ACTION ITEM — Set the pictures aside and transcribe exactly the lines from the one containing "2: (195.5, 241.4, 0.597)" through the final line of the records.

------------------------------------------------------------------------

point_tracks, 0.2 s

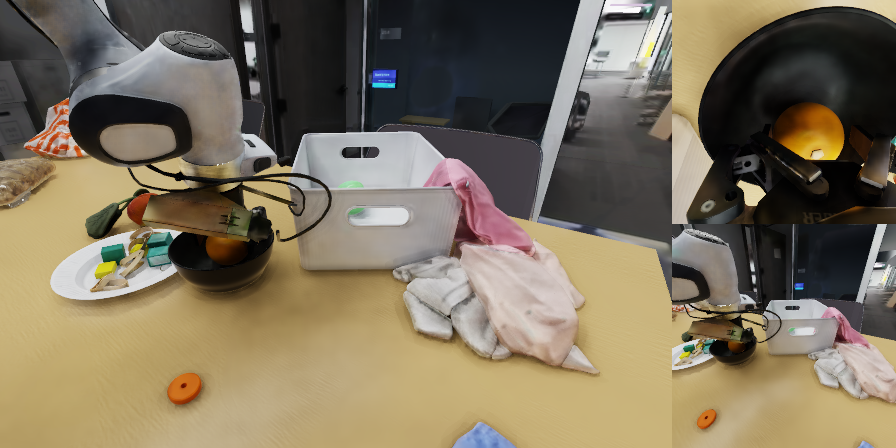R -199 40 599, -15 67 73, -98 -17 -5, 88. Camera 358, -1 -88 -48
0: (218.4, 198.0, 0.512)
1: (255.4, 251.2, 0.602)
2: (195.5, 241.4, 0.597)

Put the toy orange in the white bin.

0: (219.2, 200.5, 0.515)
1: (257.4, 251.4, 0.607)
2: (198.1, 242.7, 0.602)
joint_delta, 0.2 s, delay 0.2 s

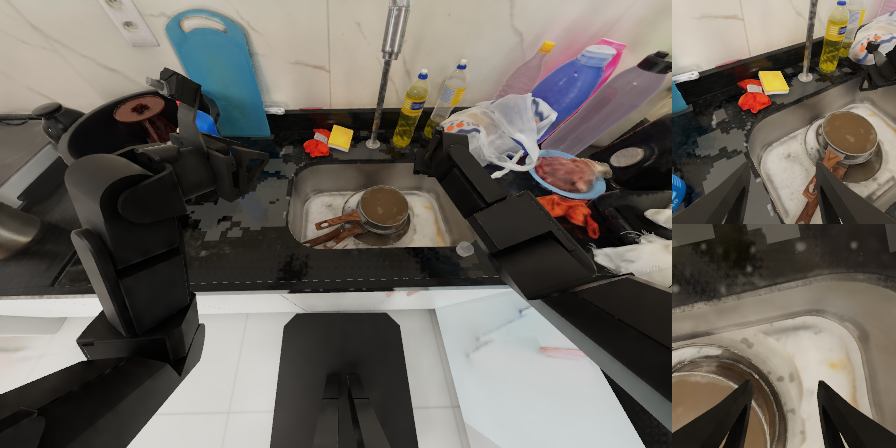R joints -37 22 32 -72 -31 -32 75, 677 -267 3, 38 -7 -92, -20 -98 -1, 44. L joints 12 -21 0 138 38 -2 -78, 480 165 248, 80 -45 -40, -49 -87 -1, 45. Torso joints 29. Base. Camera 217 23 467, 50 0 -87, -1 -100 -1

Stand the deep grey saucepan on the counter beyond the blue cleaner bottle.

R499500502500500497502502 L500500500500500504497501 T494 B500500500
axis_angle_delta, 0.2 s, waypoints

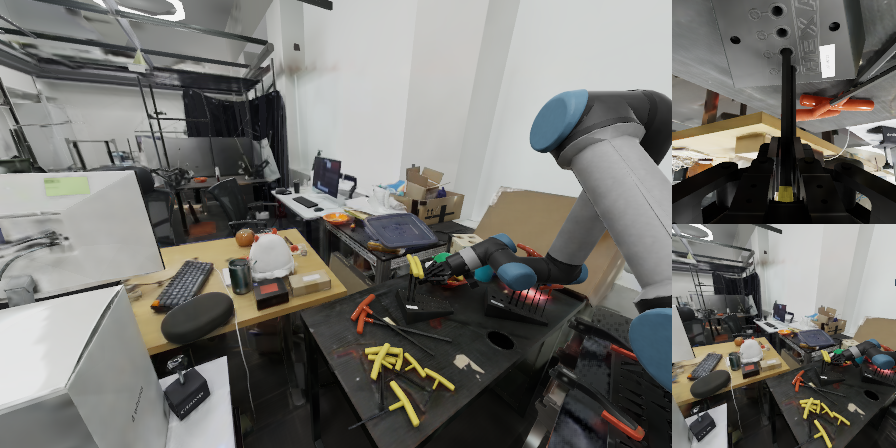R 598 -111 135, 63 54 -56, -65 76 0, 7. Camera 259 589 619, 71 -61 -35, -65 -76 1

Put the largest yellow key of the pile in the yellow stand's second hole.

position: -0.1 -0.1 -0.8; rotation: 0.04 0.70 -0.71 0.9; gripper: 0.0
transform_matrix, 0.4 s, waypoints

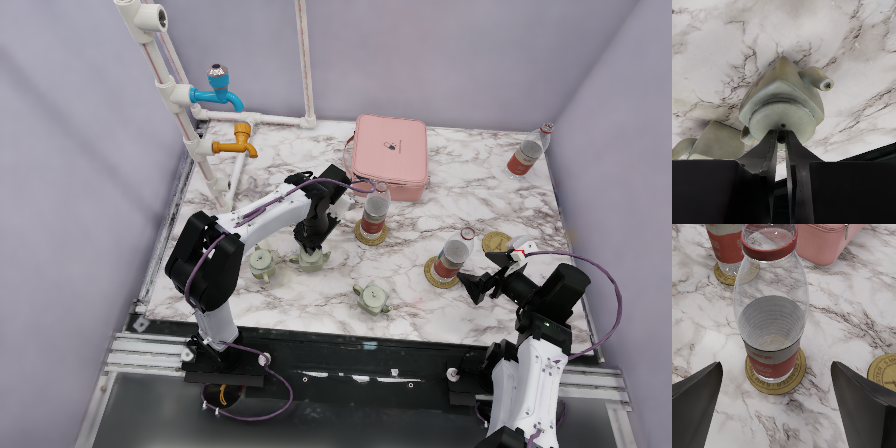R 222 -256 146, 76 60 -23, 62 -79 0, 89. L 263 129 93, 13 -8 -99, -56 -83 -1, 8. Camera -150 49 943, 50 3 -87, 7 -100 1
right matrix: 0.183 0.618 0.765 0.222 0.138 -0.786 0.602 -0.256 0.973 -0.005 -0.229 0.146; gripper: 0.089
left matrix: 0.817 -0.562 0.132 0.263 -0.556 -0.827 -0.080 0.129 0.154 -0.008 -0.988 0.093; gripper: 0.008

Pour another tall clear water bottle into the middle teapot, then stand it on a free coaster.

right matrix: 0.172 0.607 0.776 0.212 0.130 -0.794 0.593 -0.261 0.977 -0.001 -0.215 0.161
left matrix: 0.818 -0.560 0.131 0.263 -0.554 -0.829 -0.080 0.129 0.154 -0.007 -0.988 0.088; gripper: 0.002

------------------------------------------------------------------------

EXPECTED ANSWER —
2: (195.5, 241.4, 0.597)

Put the toy orange in the white bin.

0: (219.2, 200.5, 0.515)
1: (257.4, 251.4, 0.607)
2: (198.1, 242.7, 0.602)
joint_delta, 0.2 s, delay 0.2 s

R joints -37 22 32 -72 -31 -32 75, 677 -267 3, 38 -7 -92, -20 -98 -1, 44. L joints 12 -21 0 138 38 -2 -78, 480 165 248, 80 -45 -40, -49 -87 -1, 45. Torso joints 29. Base. Camera 217 23 467, 50 0 -87, -1 -100 -1

Stand the deep grey saucepan on the counter beyond the blue cleaner bottle.

R499500502500500497502502 L500500500500500504497501 T494 B500500500
axis_angle_delta, 0.2 s, waypoints

R 598 -111 135, 63 54 -56, -65 76 0, 7. Camera 259 589 619, 71 -61 -35, -65 -76 1

Put the largest yellow key of the pile in the yellow stand's second hole.

position: -0.1 -0.1 -0.8; rotation: 0.04 0.70 -0.71 0.9; gripper: 0.0
transform_matrix, 0.4 s, waypoints

R 222 -256 146, 76 60 -23, 62 -79 0, 89. L 263 129 93, 13 -8 -99, -56 -83 -1, 8. Camera -150 49 943, 50 3 -87, 7 -100 1
right matrix: 0.183 0.618 0.765 0.222 0.138 -0.786 0.602 -0.256 0.973 -0.005 -0.229 0.146; gripper: 0.089
left matrix: 0.817 -0.562 0.132 0.263 -0.556 -0.827 -0.080 0.129 0.154 -0.008 -0.988 0.093; gripper: 0.008

Pour another tall clear water bottle into the middle teapot, then stand it on a free coaster.

right matrix: 0.172 0.607 0.776 0.212 0.130 -0.794 0.593 -0.261 0.977 -0.001 -0.215 0.161
left matrix: 0.818 -0.560 0.131 0.263 -0.554 -0.829 -0.080 0.129 0.154 -0.007 -0.988 0.088; gripper: 0.002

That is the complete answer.